Author:
Editor(s):
Updated:
ULY CLINIC
ULY CLINIC
25 Septemba 2025, 05:03:25
Kussmaul’s sign
Kussmaul’s sign is the paradoxical distention of the jugular veins during inspiration. Normally, jugular veins collapse with inspiration due to decreased intrathoracic pressure and enhanced venous return. Its presence reflects impaired right ventricular filling and is classically associated with constrictive pericarditis and mediastinal compression.
Pathophysiology
Normal physiology:
Inspiration → decreased intrathoracic pressure → increased venous return → right atrial filling → jugular vein collapse.
Abnormal physiology (Kussmaul’s sign):
Conditions such as constrictive pericarditis or external cardiac compression create a rigid barrier around the heart.
The right ventricle cannot accommodate the increased venous return during inspiration.
This results in jugular venous distention (JVD) rather than collapse.
Additional associations:
Seen less commonly in right ventricular infarction, severe right heart failure, restrictive cardiomyopathy, or mediastinal tumors.
Rarely described in extreme circulatory disturbances such as toxin-induced coma or seizures.
Examination Technique
Positioning: Patient reclined at 30–45° with neck slightly turned.
Observation: Locate the highest jugular venous pulsation.
Respiration: Watch for changes during normal inspiration.
Documentation: Record the presence of inspiratory distention, laterality, and associated signs (e.g., edema, hepatomegaly).

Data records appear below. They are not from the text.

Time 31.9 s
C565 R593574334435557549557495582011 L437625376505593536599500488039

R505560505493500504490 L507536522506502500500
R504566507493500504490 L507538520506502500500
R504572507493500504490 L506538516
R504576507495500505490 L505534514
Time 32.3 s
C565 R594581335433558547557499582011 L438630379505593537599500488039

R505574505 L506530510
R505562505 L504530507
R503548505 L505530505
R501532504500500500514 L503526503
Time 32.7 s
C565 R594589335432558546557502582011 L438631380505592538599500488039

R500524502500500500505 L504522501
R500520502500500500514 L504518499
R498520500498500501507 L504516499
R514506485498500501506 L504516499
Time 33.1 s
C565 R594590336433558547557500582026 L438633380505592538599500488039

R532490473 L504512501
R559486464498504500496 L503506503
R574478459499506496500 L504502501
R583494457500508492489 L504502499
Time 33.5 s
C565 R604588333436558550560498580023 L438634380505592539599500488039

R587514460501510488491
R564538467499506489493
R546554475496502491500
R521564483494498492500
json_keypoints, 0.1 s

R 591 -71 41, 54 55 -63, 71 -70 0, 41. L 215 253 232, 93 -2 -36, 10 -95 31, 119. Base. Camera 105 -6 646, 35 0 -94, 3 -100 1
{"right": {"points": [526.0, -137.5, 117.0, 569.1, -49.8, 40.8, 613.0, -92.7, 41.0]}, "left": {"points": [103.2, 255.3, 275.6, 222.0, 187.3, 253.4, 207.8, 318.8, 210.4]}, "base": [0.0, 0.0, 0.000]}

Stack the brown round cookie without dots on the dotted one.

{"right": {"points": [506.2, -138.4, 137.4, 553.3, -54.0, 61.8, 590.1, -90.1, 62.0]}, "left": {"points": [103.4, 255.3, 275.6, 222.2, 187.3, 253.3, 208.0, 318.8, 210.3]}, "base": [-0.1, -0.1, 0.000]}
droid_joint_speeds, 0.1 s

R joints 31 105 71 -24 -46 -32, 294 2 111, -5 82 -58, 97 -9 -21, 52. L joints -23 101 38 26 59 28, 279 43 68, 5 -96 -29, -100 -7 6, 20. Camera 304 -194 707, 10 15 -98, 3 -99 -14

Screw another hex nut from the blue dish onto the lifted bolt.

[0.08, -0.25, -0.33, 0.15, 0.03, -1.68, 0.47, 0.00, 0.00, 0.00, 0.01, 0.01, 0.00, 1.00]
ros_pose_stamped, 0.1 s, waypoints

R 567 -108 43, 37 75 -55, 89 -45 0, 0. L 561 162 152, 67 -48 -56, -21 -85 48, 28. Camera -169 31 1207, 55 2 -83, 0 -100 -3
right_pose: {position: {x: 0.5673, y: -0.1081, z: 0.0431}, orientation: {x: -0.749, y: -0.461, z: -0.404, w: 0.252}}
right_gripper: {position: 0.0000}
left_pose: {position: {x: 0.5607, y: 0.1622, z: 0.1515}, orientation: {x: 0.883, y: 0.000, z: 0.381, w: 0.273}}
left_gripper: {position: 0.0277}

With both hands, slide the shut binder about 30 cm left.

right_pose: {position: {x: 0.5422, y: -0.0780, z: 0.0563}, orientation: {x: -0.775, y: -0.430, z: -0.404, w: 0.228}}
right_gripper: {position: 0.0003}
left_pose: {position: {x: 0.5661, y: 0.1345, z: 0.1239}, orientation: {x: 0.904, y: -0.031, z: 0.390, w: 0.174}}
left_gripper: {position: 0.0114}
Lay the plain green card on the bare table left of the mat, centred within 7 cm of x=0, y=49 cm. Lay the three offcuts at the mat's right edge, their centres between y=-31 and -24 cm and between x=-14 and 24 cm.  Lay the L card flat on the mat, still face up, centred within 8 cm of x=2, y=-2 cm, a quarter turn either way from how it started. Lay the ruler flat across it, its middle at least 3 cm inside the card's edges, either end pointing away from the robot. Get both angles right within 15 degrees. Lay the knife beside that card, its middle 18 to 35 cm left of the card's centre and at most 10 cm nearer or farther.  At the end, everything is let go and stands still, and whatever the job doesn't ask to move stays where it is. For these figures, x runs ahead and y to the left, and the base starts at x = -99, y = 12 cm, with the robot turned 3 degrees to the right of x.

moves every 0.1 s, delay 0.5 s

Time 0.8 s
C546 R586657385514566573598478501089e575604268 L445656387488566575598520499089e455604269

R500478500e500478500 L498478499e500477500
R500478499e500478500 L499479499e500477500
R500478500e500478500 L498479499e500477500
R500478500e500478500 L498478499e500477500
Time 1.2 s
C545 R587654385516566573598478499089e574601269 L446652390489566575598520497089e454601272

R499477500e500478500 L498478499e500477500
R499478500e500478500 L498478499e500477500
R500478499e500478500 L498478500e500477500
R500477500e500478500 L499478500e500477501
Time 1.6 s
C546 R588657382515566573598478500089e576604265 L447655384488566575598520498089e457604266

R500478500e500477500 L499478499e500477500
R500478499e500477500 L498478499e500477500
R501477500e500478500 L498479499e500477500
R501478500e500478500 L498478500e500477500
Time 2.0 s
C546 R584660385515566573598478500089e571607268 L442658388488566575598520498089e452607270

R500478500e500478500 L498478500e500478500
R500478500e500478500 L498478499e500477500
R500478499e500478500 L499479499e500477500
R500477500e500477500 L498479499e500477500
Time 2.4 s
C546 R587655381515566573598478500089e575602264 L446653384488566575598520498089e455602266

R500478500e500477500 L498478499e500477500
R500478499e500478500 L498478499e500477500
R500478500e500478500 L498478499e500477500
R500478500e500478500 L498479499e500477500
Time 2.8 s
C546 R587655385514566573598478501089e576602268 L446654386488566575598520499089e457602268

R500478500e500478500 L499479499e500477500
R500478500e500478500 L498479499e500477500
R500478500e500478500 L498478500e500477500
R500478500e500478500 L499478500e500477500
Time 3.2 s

Complementary findings: Pericardial knock, pulsus paradoxus, or Kussmaul’s breathing may support diagnosis.
Clinical Features
Feature | Manifestation |
Jugular venous distention | Paradoxically increases during inspiration |
Cardiac findings | Pericardial knock, muffled sounds (pericardial disease) |
Edema | Peripheral or ascites |
Dyspnea | Exertional; advanced constriction |
Hepatic congestion | Hepatomegaly, tenderness |
Differential Diagnosis
Condition | Key Feature | Notes |
Constrictive pericarditis | Kussmaul’s sign + pericardial knock | Chronic inflammation/fibrosis of pericardium |
Right ventricular infarct | JVD + hypotension, clear lungs | Occurs post-MI, acute presentation |
Cardiac tamponade | Pulsus paradoxus >10 mmHg | JVD present, but inspiratory collapse usually absent |
Mediastinal tumor | JVD + local compression signs | Compresses right atrium or SVC |
Severe right heart failure | JVD + edema | Usually no inspiratory distention unless pericardial involvement |
Special Populations
Pediatrics:
Rare; may occur with congenital constrictive pericarditis or mediastinal masses.
Jugular veins small → subtle signs, requiring careful assessment.
Geriatrics:
Often complicated by coexisting pulmonary or cardiac disease.
Presence of Kussmaul’s sign suggests advanced pathology and warrants urgent work-up.
Limitations
Difficult to appreciate in obese patients or those with short, muscular necks.
Must be differentiated from tricuspid regurgitation or normal venous pulsations.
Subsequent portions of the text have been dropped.